L’adsorption sélective
En comparaison à d’autres techniques, un des avantages de l’adsorption est qu’elle est non destructive par rapport aux NTC. L’une des méthodes la plus efficace est l’enrobage des NTC avec des séquences d’ADN particulière qui permettent d’enrober spécifiquement une chiralité de NTC et ensuite de les séparer par chromatographie échangeuse d’ions (Figure I-13) [46] [47] [48]. Chaque chiralité peut être séparée avec cette technique mais en très faible quantité pour un très fort coût. D’autres molécules ont été étudiées comme les porphyrines avec une séparation par extraction selon la solubilité [49]ou le bromure avec une séparation par centrifugation après fonctionnalisation [50].

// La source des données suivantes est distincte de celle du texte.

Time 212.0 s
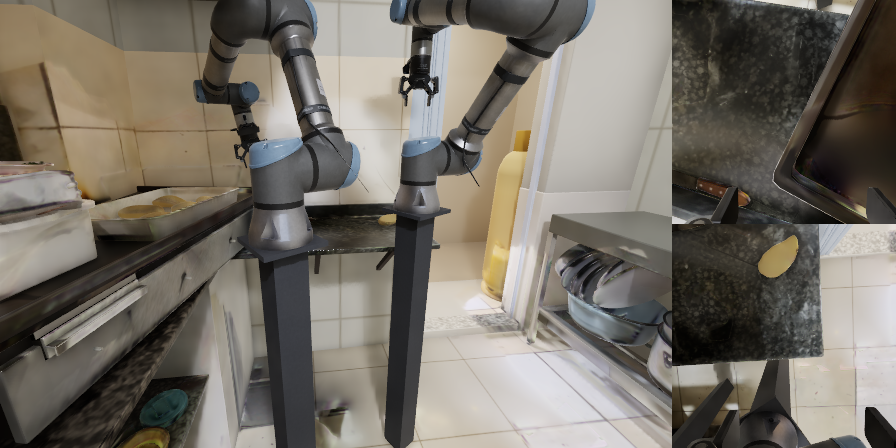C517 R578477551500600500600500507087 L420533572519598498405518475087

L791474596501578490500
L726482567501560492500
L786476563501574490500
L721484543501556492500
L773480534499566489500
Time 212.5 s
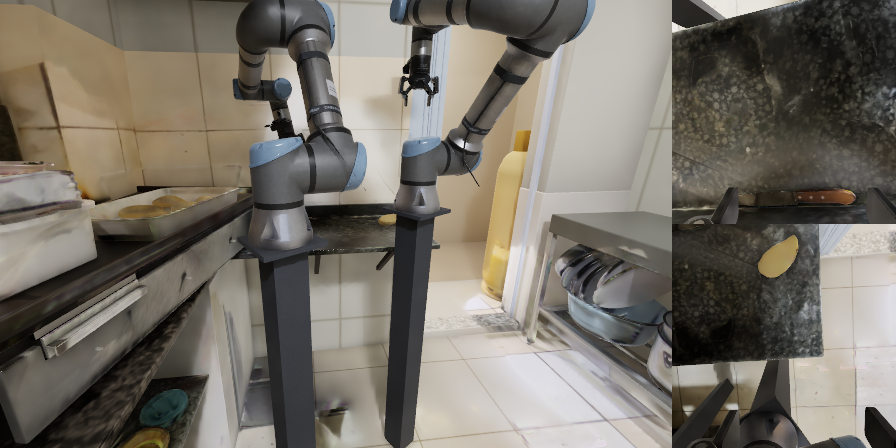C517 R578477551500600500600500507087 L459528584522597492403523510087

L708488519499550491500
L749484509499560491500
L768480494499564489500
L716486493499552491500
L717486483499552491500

D’autres méthodes d’adsorption existent, par exemple l’enrobage des NTC avec un polymère conjugué qui peut amener à la solubilisation sélective en fonction du diamètre mais aussi pour des NTC métalliques ou semi-conducteurs [33],[53] [54] [55]. En effet, l’étude de Nish et al. montre que l’enrobage des NTC Comocat dans le polymère polyfluorène (PFO) suivi par la centrifugation permet d’obtenir des NTC semi-conducteurs. En comparaison avec un enrobage des NTC par le surfactant dodécylbenzènesulfonate de sodium (SDBS), les NTC métalliques ont disparu sur les spectres Raman des NTC enrobés par le PFO montrant une interaction électronique spécifique entre le PFO et les NTC semiconducteurs.
Enfin, les NTC peuvent aussi être séparés par chromatographie comme pour des molécules chimiques. Tanaka et al. ont développé une technique de chromatographie avec des colonnes de gel d’agarose [56]. Les NTC dispersés dans le dodécylsulfate de sodium (SDS) sont adsorbés sur le gel d’agarose de manière sélective (Figure I-16) c’est-à-dire que les NTC métalliques sortent de la colonne alors que les NTC semi-conducteurs restent piégés et sont élués de la colonne par la suite par désorption avec un autre surfactant (le sodium deoxycholate(DOC)).